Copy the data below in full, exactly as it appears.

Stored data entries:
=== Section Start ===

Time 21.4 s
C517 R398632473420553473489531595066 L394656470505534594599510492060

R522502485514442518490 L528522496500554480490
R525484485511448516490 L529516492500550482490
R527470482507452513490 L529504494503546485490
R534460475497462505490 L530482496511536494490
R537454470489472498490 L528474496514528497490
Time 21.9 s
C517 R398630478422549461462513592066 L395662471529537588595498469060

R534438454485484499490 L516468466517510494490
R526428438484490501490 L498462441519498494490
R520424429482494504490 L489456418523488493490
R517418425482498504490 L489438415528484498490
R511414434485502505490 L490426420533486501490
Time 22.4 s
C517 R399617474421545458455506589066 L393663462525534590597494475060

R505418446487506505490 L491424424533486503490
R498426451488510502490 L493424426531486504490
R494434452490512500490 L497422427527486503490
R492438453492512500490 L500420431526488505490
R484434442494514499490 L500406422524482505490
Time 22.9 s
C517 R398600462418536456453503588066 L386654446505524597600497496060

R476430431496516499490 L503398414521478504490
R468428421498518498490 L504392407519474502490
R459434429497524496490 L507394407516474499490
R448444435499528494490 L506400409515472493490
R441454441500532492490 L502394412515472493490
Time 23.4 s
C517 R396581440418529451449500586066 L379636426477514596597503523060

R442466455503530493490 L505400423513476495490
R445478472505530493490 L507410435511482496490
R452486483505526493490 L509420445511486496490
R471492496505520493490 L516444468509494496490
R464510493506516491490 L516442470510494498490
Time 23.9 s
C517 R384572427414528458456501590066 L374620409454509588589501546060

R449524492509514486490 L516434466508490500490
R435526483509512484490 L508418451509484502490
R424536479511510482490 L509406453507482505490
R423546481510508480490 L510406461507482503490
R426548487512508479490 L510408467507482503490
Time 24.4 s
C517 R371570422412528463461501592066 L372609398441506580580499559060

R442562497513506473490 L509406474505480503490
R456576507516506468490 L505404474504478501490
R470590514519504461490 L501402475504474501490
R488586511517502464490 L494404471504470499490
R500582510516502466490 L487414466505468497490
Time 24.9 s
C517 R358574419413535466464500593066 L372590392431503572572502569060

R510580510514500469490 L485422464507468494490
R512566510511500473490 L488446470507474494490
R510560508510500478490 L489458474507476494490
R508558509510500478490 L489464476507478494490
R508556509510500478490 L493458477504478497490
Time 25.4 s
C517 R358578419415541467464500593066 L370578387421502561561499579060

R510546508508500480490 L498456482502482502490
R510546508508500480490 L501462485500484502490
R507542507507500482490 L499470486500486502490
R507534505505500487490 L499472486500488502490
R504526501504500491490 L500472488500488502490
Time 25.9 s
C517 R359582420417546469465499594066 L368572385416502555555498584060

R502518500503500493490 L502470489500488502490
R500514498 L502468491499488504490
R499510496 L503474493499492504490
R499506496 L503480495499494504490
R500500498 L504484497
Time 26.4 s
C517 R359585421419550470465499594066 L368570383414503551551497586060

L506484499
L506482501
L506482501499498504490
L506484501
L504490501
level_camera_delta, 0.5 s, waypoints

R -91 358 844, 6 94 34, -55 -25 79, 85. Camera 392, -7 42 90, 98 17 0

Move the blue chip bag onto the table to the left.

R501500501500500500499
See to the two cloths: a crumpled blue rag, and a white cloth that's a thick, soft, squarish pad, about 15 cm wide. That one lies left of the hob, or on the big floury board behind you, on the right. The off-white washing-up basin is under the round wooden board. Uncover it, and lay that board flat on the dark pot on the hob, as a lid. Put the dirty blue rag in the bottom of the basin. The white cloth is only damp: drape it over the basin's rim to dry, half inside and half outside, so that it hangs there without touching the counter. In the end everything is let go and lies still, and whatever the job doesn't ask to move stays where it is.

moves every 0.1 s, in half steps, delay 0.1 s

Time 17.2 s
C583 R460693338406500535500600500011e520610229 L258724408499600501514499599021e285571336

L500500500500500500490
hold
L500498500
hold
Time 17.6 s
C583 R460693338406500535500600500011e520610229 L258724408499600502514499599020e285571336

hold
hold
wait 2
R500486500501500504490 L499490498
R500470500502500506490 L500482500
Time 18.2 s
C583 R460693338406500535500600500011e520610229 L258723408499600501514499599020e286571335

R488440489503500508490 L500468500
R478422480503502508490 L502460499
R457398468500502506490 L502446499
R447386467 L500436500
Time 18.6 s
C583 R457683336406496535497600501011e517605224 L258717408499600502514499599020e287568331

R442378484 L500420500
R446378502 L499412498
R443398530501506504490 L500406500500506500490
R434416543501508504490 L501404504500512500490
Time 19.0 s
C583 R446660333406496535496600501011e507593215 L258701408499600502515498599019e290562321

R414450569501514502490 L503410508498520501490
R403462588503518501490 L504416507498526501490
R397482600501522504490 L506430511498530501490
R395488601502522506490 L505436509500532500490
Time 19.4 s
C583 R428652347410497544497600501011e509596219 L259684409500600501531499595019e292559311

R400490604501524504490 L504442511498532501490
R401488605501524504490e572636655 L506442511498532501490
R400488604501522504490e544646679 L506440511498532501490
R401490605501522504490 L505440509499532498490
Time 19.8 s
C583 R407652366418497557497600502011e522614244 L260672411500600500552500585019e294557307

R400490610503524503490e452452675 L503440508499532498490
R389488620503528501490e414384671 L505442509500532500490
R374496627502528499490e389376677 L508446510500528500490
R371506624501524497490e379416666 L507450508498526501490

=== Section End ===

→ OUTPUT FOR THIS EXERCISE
Time 21.4 s
C517 R398632473420553473489531595066 L394656470505534594599510492060

R522502485514442518490 L528522496500554480490
R525484485511448516490 L529516492500550482490
R527470482507452513490 L529504494503546485490
R534460475497462505490 L530482496511536494490
R537454470489472498490 L528474496514528497490
Time 21.9 s
C517 R398630478422549461462513592066 L395662471529537588595498469060

R534438454485484499490 L516468466517510494490
R526428438484490501490 L498462441519498494490
R520424429482494504490 L489456418523488493490
R517418425482498504490 L489438415528484498490
R511414434485502505490 L490426420533486501490
Time 22.4 s
C517 R399617474421545458455506589066 L393663462525534590597494475060

R505418446487506505490 L491424424533486503490
R498426451488510502490 L493424426531486504490
R494434452490512500490 L497422427527486503490
R492438453492512500490 L500420431526488505490
R484434442494514499490 L500406422524482505490
Time 22.9 s
C517 R398600462418536456453503588066 L386654446505524597600497496060

R476430431496516499490 L503398414521478504490
R468428421498518498490 L504392407519474502490
R459434429497524496490 L507394407516474499490
R448444435499528494490 L506400409515472493490
R441454441500532492490 L502394412515472493490
Time 23.4 s
C517 R396581440418529451449500586066 L379636426477514596597503523060

R442466455503530493490 L505400423513476495490
R445478472505530493490 L507410435511482496490
R452486483505526493490 L509420445511486496490
R471492496505520493490 L516444468509494496490
R464510493506516491490 L516442470510494498490
Time 23.9 s
C517 R384572427414528458456501590066 L374620409454509588589501546060

R449524492509514486490 L516434466508490500490
R435526483509512484490 L508418451509484502490
R424536479511510482490 L509406453507482505490
R423546481510508480490 L510406461507482503490
R426548487512508479490 L510408467507482503490
Time 24.4 s
C517 R371570422412528463461501592066 L372609398441506580580499559060

R442562497513506473490 L509406474505480503490
R456576507516506468490 L505404474504478501490
R470590514519504461490 L501402475504474501490
R488586511517502464490 L494404471504470499490
R500582510516502466490 L487414466505468497490
Time 24.9 s
C517 R358574419413535466464500593066 L372590392431503572572502569060

R510580510514500469490 L485422464507468494490
R512566510511500473490 L488446470507474494490
R510560508510500478490 L489458474507476494490
R508558509510500478490 L489464476507478494490
R508556509510500478490 L493458477504478497490
Time 25.4 s
C517 R358578419415541467464500593066 L370578387421502561561499579060

R510546508508500480490 L498456482502482502490
R510546508508500480490 L501462485500484502490
R507542507507500482490 L499470486500486502490
R507534505505500487490 L499472486500488502490
R504526501504500491490 L500472488500488502490
Time 25.9 s
C517 R359582420417546469465499594066 L368572385416502555555498584060

R502518500503500493490 L502470489500488502490
R500514498 L502468491499488504490
R499510496 L503474493499492504490
R499506496 L503480495499494504490
R500500498 L504484497
Time 26.4 s
C517 R359585421419550470465499594066 L368570383414503551551497586060

L506484499
L506482501
L506482501499498504490
L506484501
L504490501
level_camera_delta, 0.5 s, waypoints

R -91 358 844, 6 94 34, -55 -25 79, 85. Camera 392, -7 42 90, 98 17 0

Move the blue chip bag onto the table to the left.

R501500501500500500499
See to the two cloths: a crumpled blue rag, and a white cloth that's a thick, soft, squarish pad, about 15 cm wide. That one lies left of the hob, or on the big floury board behind you, on the right. The off-white washing-up basin is under the round wooden board. Uncover it, and lay that board flat on the dark pot on the hob, as a lid. Put the dirty blue rag in the bottom of the basin. The white cloth is only damp: drape it over the basin's rim to dry, half inside and half outside, so that it hangs there without touching the counter. In the end everything is let go and lies still, and whatever the job doesn't ask to move stays where it is.

moves every 0.1 s, in half steps, delay 0.1 s

Time 17.2 s
C583 R460693338406500535500600500011e520610229 L258724408499600501514499599021e285571336

L500500500500500500490
hold
L500498500
hold
Time 17.6 s
C583 R460693338406500535500600500011e520610229 L258724408499600502514499599020e285571336

hold
hold
wait 2
R500486500501500504490 L499490498
R500470500502500506490 L500482500
Time 18.2 s
C583 R460693338406500535500600500011e520610229 L258723408499600501514499599020e286571335

R488440489503500508490 L500468500
R478422480503502508490 L502460499
R457398468500502506490 L502446499
R447386467 L500436500
Time 18.6 s
C583 R457683336406496535497600501011e517605224 L258717408499600502514499599020e287568331

R442378484 L500420500
R446378502 L499412498
R443398530501506504490 L500406500500506500490
R434416543501508504490 L501404504500512500490
Time 19.0 s
C583 R446660333406496535496600501011e507593215 L258701408499600502515498599019e290562321

R414450569501514502490 L503410508498520501490
R403462588503518501490 L504416507498526501490
R397482600501522504490 L506430511498530501490
R395488601502522506490 L505436509500532500490
Time 19.4 s
C583 R428652347410497544497600501011e509596219 L259684409500600501531499595019e292559311

R400490604501524504490 L504442511498532501490
R401488605501524504490e572636655 L506442511498532501490
R400488604501522504490e544646679 L506440511498532501490
R401490605501522504490 L505440509499532498490
Time 19.8 s
C583 R407652366418497557497600502011e522614244 L260672411500600500552500585019e294557307

R400490610503524503490e452452675 L503440508499532498490
R389488620503528501490e414384671 L505442509500532500490
R374496627502528499490e389376677 L508446510500528500490
R371506624501524497490e379416666 L507450508498526501490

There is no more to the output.